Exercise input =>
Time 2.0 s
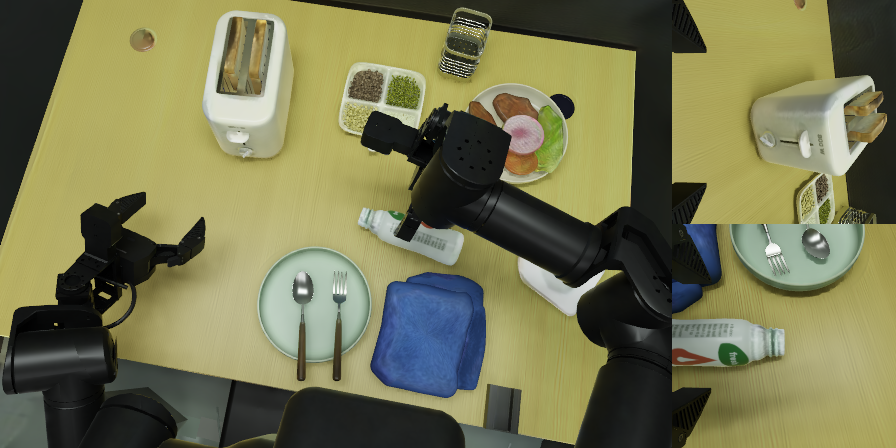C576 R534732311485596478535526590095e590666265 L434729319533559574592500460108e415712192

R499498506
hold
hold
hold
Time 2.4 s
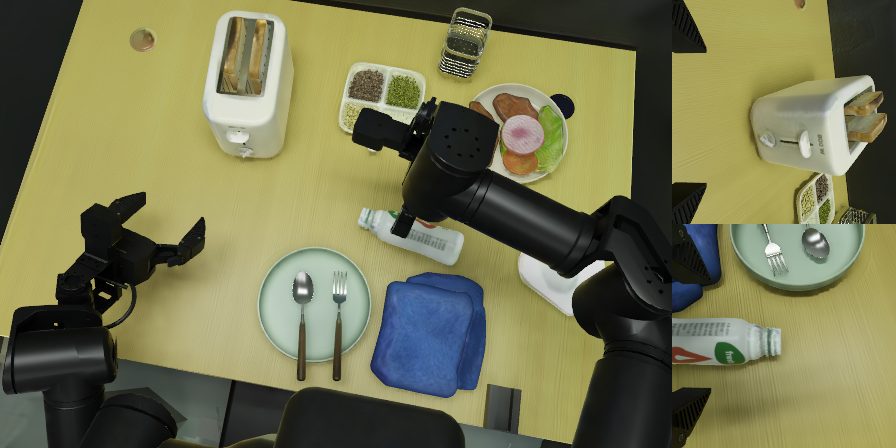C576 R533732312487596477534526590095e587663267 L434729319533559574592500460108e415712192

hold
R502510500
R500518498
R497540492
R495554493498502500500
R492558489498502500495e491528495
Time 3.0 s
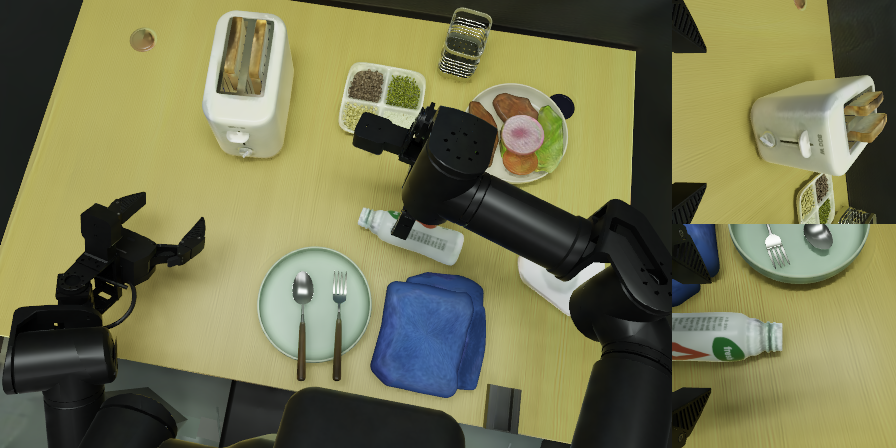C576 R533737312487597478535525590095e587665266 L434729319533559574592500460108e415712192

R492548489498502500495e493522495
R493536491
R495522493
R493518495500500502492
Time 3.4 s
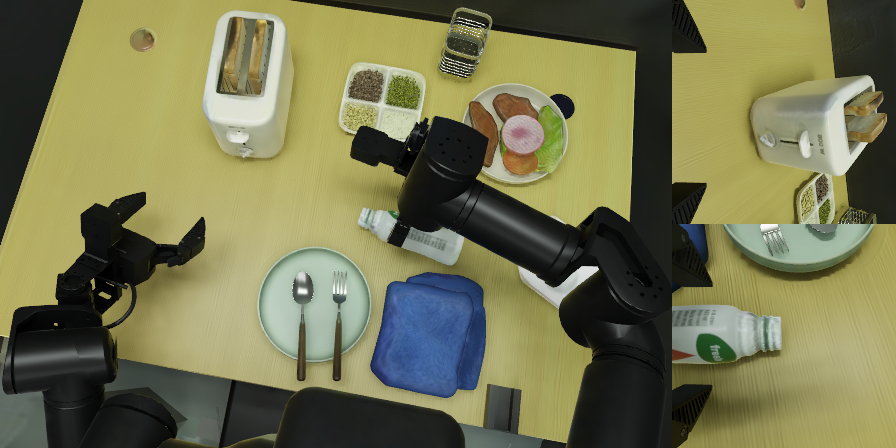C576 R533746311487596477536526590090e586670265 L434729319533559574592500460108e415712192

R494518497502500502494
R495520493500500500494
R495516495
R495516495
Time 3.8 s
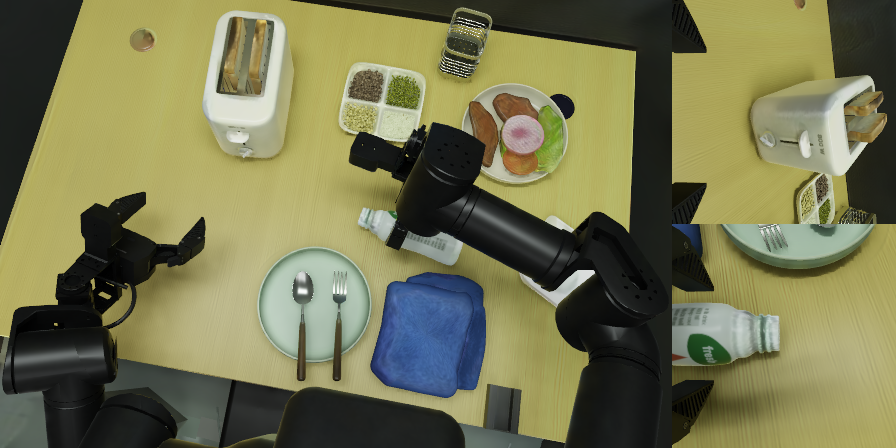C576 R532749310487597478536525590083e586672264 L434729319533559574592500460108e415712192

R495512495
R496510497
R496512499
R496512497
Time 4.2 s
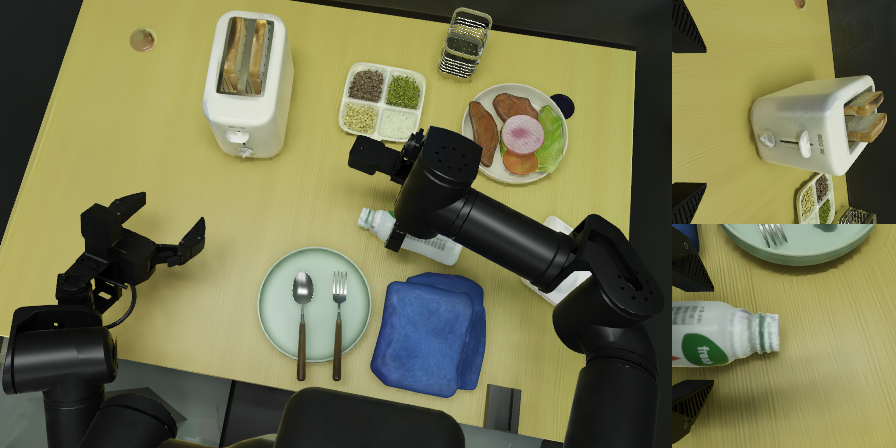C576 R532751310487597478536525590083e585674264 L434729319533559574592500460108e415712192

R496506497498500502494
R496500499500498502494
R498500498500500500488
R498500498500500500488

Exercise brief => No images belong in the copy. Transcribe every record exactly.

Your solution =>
Time 2.0 s
C576 R534732311485596478535526590095e590666265 L434729319533559574592500460108e415712192

R499498506
hold
hold
hold
Time 2.4 s
C576 R533732312487596477534526590095e587663267 L434729319533559574592500460108e415712192

hold
R502510500
R500518498
R497540492
R495554493498502500500
R492558489498502500495e491528495
Time 3.0 s
C576 R533737312487597478535525590095e587665266 L434729319533559574592500460108e415712192

R492548489498502500495e493522495
R493536491
R495522493
R493518495500500502492
Time 3.4 s
C576 R533746311487596477536526590090e586670265 L434729319533559574592500460108e415712192

R494518497502500502494
R495520493500500500494
R495516495
R495516495
Time 3.8 s
C576 R532749310487597478536525590083e586672264 L434729319533559574592500460108e415712192

R495512495
R496510497
R496512499
R496512497
Time 4.2 s
C576 R532751310487597478536525590083e585674264 L434729319533559574592500460108e415712192

R496506497498500502494
R496500499500498502494
R498500498500500500488
R498500498500500500488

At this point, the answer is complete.